А Эмили пыталась заглушить тоненький голос в голове, который шептал: «Жалко, что это не был конец света, ведь тогда можно было бы увидеть, о, можно было бы увидеть, что дальше».
Минуя огражденную дорогу из Стэнбери по пути в Хоуорт, мистер Эндрю, хирург, замечает впереди легко узнаваемый черный силуэт: низко надвинутая шляпа, шарф до самых ушей, точно бутылка с бурлящей смесью, прочно закупоренная.
— Мистер Бронте, не хотите ли составить мне компанию?
Обзаведясь двуколкой, мистер Эндрю немного стесняется: учитывая расстояния, которые ему приходится преодолевать, навещая пациентов, это весьма полезное приобретение, но… с другой стороны, посмотрите на мистера Бронте, он старше, а всегда пешком. Наверное, наука на шаг впереди: здравый смысл носят колеса, а веру — ноги.
— Спасибо, мистер Эндрю. О, чудесный костюм. Вы, конечно, слышали о вчерашнем бедствии?

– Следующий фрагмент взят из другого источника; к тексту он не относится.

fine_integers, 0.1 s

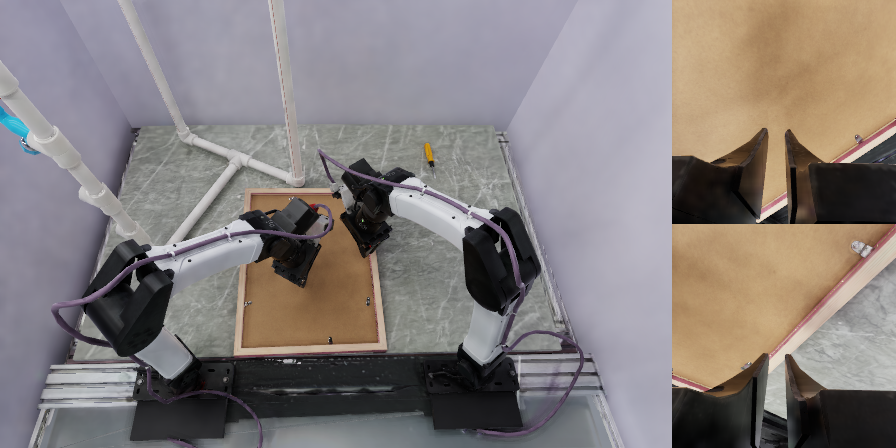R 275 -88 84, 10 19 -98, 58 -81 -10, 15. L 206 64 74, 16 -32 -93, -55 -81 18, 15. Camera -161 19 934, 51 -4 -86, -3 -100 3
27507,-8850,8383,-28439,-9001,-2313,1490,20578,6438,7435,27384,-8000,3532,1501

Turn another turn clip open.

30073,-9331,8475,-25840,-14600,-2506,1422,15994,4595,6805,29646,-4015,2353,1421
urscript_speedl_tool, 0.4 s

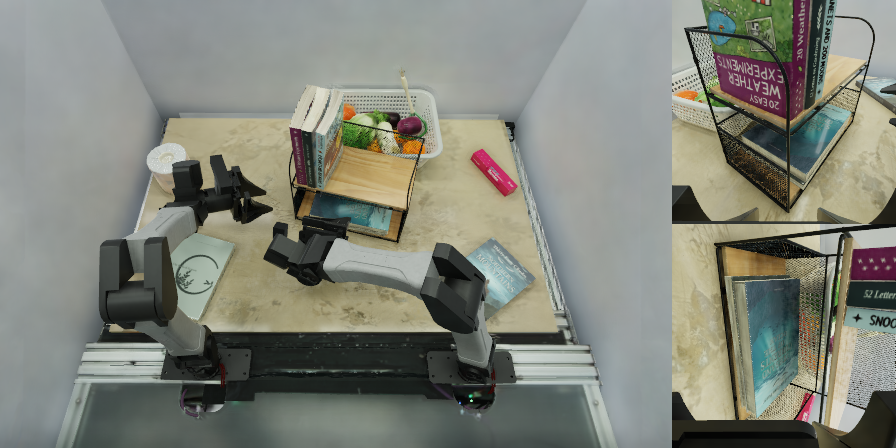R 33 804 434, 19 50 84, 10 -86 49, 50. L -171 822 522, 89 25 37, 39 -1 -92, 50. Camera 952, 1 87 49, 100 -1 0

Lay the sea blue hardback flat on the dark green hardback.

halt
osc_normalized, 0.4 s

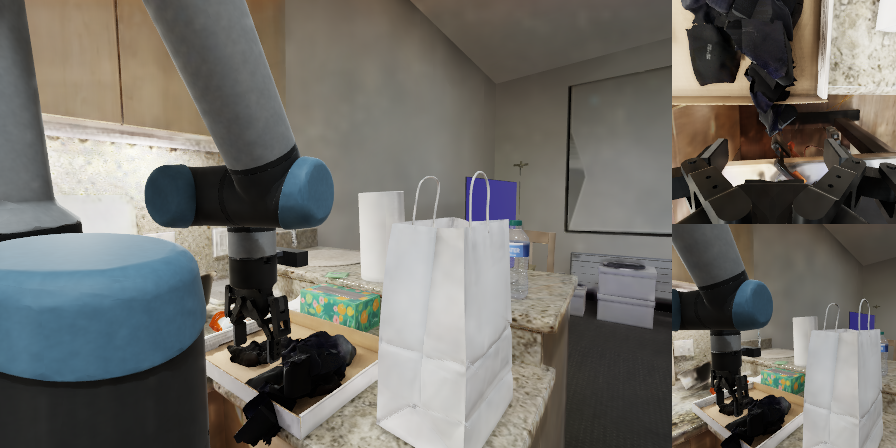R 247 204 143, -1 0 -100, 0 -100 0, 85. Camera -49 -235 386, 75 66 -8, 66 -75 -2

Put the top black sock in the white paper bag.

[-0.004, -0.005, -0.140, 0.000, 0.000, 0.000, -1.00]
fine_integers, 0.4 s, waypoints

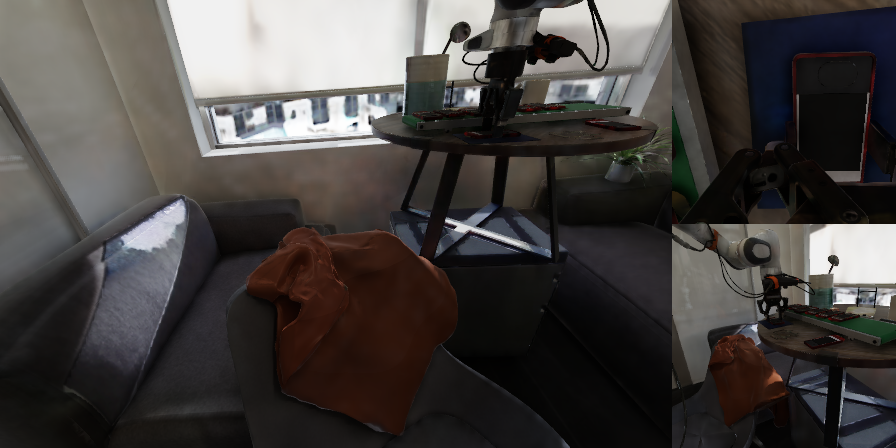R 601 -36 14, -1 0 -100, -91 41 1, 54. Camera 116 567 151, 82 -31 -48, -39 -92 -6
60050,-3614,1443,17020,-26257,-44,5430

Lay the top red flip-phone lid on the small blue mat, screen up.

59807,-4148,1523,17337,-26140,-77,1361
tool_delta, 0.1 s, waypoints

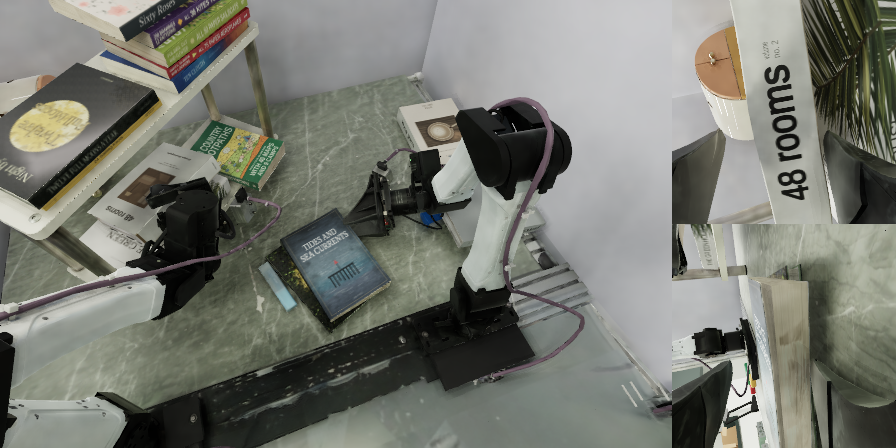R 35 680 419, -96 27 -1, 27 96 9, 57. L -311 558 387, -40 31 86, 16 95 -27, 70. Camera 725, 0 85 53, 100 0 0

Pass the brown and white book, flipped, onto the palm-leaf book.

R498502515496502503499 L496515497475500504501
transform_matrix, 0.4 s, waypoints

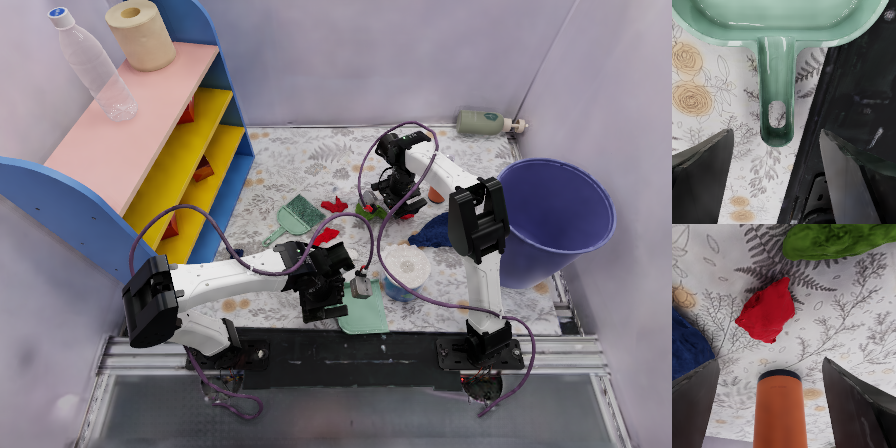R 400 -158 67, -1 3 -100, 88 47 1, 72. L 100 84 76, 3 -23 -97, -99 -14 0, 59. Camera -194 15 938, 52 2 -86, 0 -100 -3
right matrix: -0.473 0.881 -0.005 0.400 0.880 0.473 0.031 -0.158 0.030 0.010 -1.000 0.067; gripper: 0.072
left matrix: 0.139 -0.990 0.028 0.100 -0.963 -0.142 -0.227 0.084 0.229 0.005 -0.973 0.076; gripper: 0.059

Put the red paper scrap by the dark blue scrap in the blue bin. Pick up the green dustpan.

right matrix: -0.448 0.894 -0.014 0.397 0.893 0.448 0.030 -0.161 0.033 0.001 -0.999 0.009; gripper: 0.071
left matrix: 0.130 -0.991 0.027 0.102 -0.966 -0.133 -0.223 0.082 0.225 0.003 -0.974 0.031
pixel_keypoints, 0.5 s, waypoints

— Да-да, прорыв болота. Большая удача, что никого не смыло.
— Мои собственные дети были на пустошах, когда это произошло. Воистину счастливое спасение. — Глубоко посаженные глаза мистера Бронте блестят, он взволнован. — Я только что из Кроухилла, ходил лично осмотреть место происшествия. Оказалось, что я не один. Множество экипажей: народ приехал поглазеть и поудивляться. Но все к лучшему, поэтому будем надеяться, что они воспримут не только представление, но и мораль.